Subsets are stored either as integer
@d C integer subset Input
@{
int *subset,
@
@|subset
@}
or double (to allow for indices larger than \code{INT_MAX})
@d C real subset Input
@{
double *subset,
@
@|subset
@}
Blocks $\text{block}_i, i = 1, \dots, N$
@d R block Input
@{
SEXP block
@|block
@}
at $B$ levels
@d C integer B Input
@{
int B
@|B
@}
are stored as a factor
@d C integer block Input
@{
int *block,
@,
@|block
@}
The tabulation of block (potentially in subsets) is
@d R blockTable Input
@{
SEXP blockTable
@|blockTable
@}
where the table is of length $B + 1$ and the first element
counts the number of missing values (although these are NOT allowed in
block).
\subsection{Example Data and Code}
We start with setting-up some toy data sets to be used as test bed.
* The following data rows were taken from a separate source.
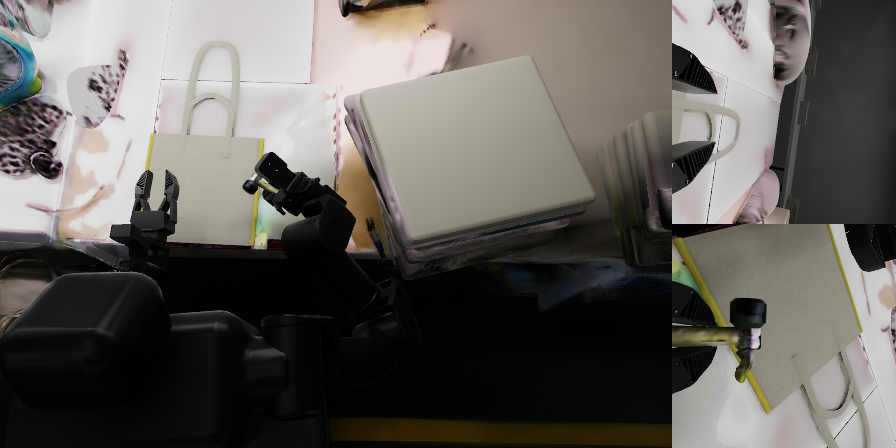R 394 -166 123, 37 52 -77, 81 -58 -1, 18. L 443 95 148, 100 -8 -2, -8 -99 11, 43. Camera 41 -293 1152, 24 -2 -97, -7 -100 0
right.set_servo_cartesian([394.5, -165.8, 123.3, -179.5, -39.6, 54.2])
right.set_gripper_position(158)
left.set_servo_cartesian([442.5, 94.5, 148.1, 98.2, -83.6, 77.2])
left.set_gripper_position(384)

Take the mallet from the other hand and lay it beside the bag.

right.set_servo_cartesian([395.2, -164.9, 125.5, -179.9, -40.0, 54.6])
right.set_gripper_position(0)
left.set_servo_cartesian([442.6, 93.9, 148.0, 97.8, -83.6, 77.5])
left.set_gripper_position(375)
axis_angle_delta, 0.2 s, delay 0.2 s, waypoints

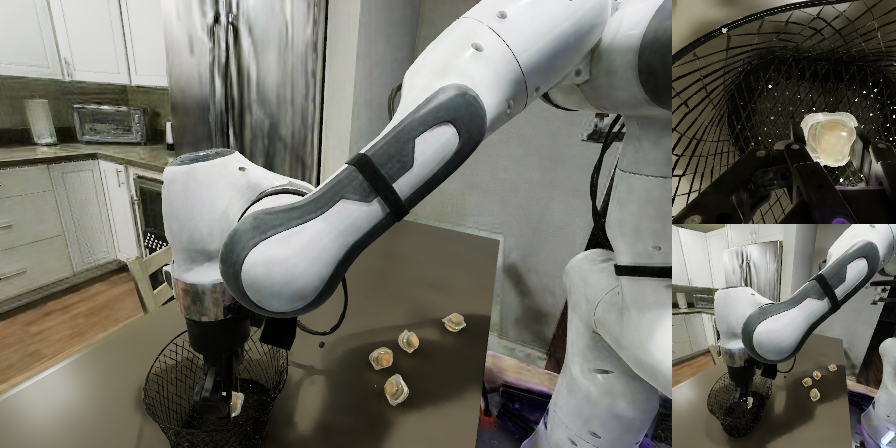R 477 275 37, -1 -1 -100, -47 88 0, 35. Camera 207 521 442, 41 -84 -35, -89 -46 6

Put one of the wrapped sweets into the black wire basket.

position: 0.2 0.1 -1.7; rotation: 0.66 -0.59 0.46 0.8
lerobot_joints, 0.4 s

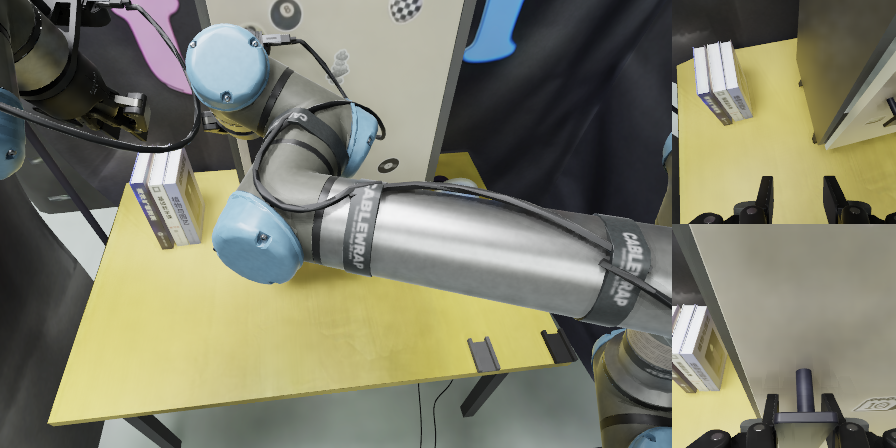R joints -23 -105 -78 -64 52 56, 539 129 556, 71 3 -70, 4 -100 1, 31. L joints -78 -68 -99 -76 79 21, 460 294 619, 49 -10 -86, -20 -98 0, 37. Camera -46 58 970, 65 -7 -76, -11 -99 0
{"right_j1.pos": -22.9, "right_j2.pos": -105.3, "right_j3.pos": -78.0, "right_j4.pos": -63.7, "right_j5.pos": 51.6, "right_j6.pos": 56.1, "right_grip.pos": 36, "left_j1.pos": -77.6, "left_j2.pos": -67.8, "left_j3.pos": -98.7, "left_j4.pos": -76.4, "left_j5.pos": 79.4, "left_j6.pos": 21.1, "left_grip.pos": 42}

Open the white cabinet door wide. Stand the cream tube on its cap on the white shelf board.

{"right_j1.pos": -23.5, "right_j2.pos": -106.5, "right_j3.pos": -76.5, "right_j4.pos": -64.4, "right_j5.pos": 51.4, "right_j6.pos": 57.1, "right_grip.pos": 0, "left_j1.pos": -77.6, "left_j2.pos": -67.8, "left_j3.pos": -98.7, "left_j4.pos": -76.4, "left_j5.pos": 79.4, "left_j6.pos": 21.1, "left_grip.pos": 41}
The data
over both the 1d and the 2d case, including case weights, subsets and blocks.
<>=
N <- 20L
P <- 3L
Lx <- 10L
Ly <- 5L
Q <- 4L
B <- 2L
iX2d <- rbind(0, matrix(runif(Lx * P), nrow = Lx))
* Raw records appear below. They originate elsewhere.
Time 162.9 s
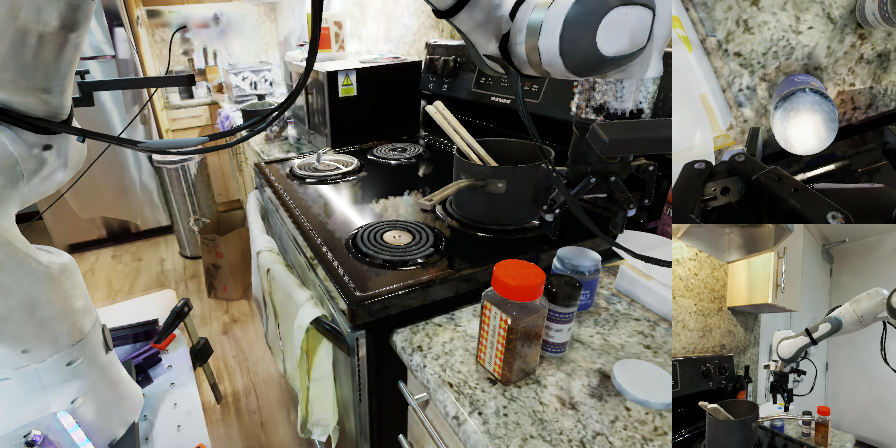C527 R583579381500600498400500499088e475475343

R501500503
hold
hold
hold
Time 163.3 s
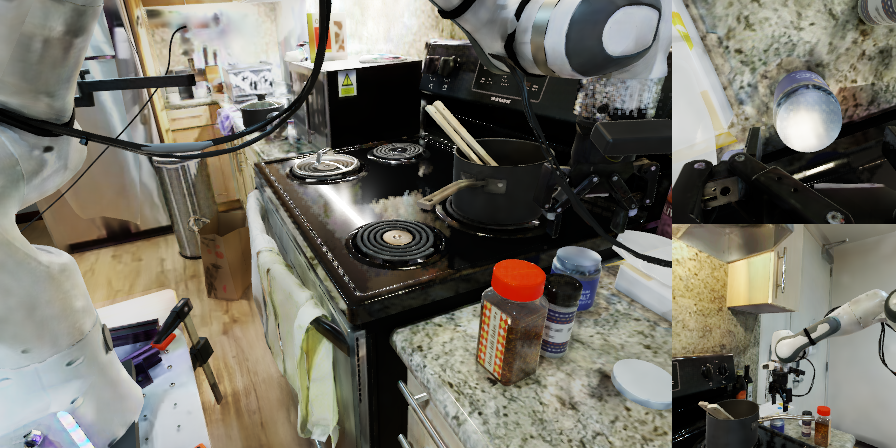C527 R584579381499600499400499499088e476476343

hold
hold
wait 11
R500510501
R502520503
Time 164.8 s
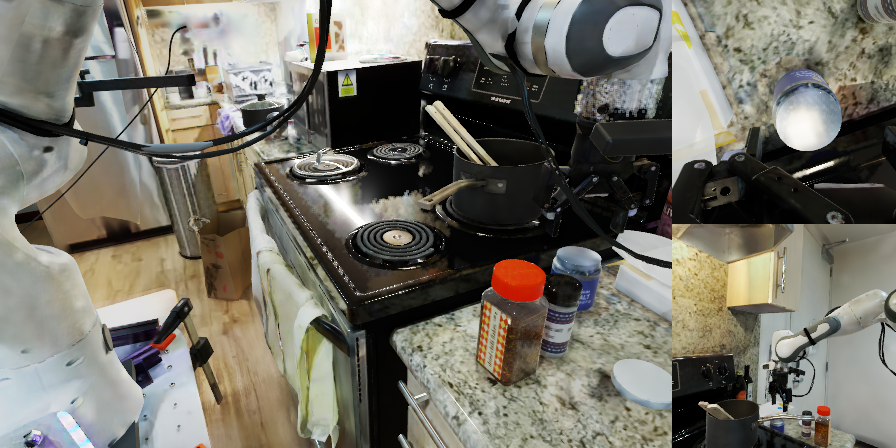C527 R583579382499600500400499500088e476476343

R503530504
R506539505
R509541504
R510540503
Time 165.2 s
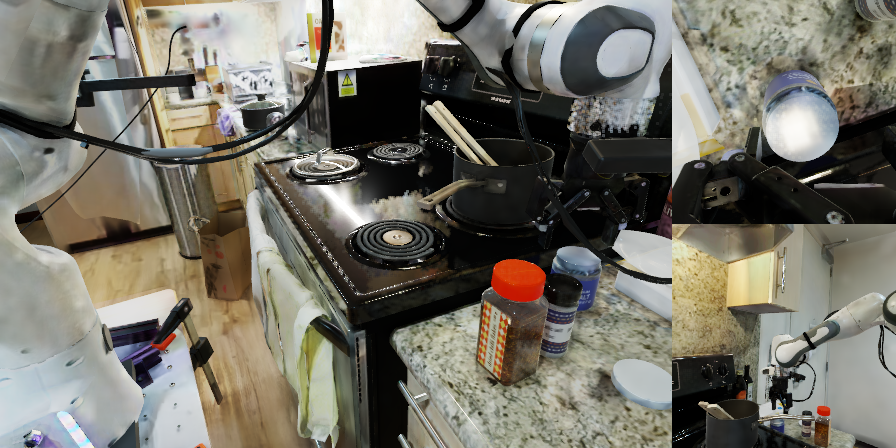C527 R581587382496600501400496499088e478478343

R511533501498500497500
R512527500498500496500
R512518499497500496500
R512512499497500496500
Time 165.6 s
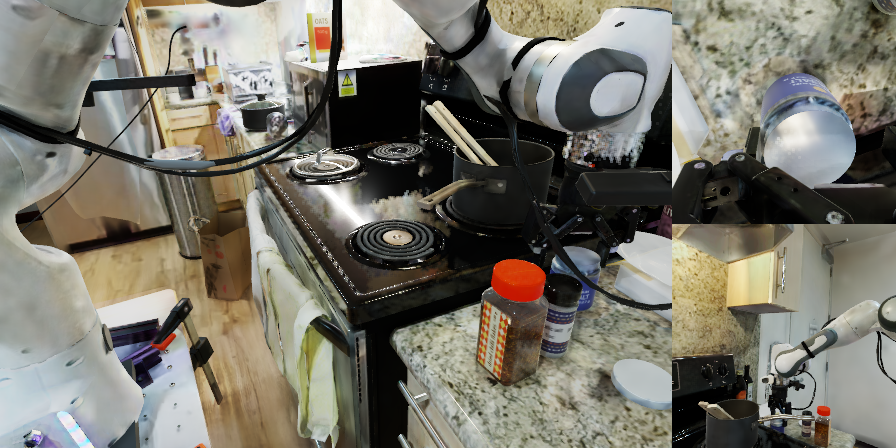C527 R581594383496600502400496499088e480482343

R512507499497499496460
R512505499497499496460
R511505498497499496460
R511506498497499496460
ix <- sample(1:Lx, size = N, replace = TRUE)
levels(ix) <- 1:Lx
ixf <- factor(ix, levels = 1:Lx, labels = 1:Lx)
x <- iX2d[ix + 1,]
Xfactor <- diag(Lx)[ix,]
iY2d <- rbind(0, matrix(runif(Ly * Q), nrow = Ly))
iy <- sample(1:Ly, size = N, replace = TRUE)
levels(iy) <- 1:Ly
iyf <- factor(iy, levels = 1:Ly, labels = 1:Ly)
y <- iY2d[iy + 1,]
weights <- sample(0:5, size = N, replace = TRUE)
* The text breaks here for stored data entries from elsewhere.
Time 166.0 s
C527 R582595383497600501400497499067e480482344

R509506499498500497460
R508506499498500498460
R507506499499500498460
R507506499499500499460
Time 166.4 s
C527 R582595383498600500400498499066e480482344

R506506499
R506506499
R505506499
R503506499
block <- sample(gl(B, ceiling(N / B))[1:N])
subset <- sort(sample(1:N, floor(N * 1.5), replace = TRUE))
subsety <- sample(1:N, floor(N * 1.5), replace = TRUE)
r1 <- rep(1:ncol(x), ncol(y))
r1Xfactor <- rep(1:ncol(Xfactor), ncol(y))
r2 <- rep(1:ncol(y), each = ncol(x))
r2Xfactor <- rep(1:ncol(y), each = ncol(Xfactor))
@@
As a benchmark, we implement linear statistics, their expectation and
covariance, taking case weights, subsets and blocks into account, at \proglang{R}
level. In a sense, the core of the \pkg{libcoin} package is ``just'' a less
memory-hungry and sometimes faster version of this simple function.
<>=
LSEC <-
function(X, Y, weights = integer(0), subset = integer(0), block = integer(0))
{
if (length(weights) == 0) weights <- rep.int(1, NROW(X))
if (length(subset) == 0) subset <- seq_len(NROW(X))
X <- X[subset,, drop = FALSE]
Y <- Y[subset,, drop = FALSE]
weights <- weights[subset]
if (length(block) == 0) {
w. <- sum(weights)
wX <- weights * X
wY <- weights * Y
ExpX <- colSums(wX)
ExpY <- colSums(wY) / w.
CovX <- crossprod(X, wX)
Yc <- t(t(Y) - ExpY)
CovY <- crossprod(Yc, weights * Yc) / w.
T <- crossprod(X, wY)
Exp <- kronecker(ExpY, ExpX)
Cov <- w. / (w. - 1) * kronecker(CovY, CovX) -
1 / (w. - 1) * kronecker(CovY, tcrossprod(ExpX))
list(LinearStatistic = as.vector(T), Expectation = as.vector(Exp),
Covariance = Cov, Variance = diag(Cov))
} else {
block <- block[subset]
ret <- list(LinearStatistic = 0, Expectation = 0,
Covariance = 0, Variance = 0)
for (b in levels(block)) {
tmp <- LSEC(X = X, Y = Y, weights = weights, subset = which(block == b))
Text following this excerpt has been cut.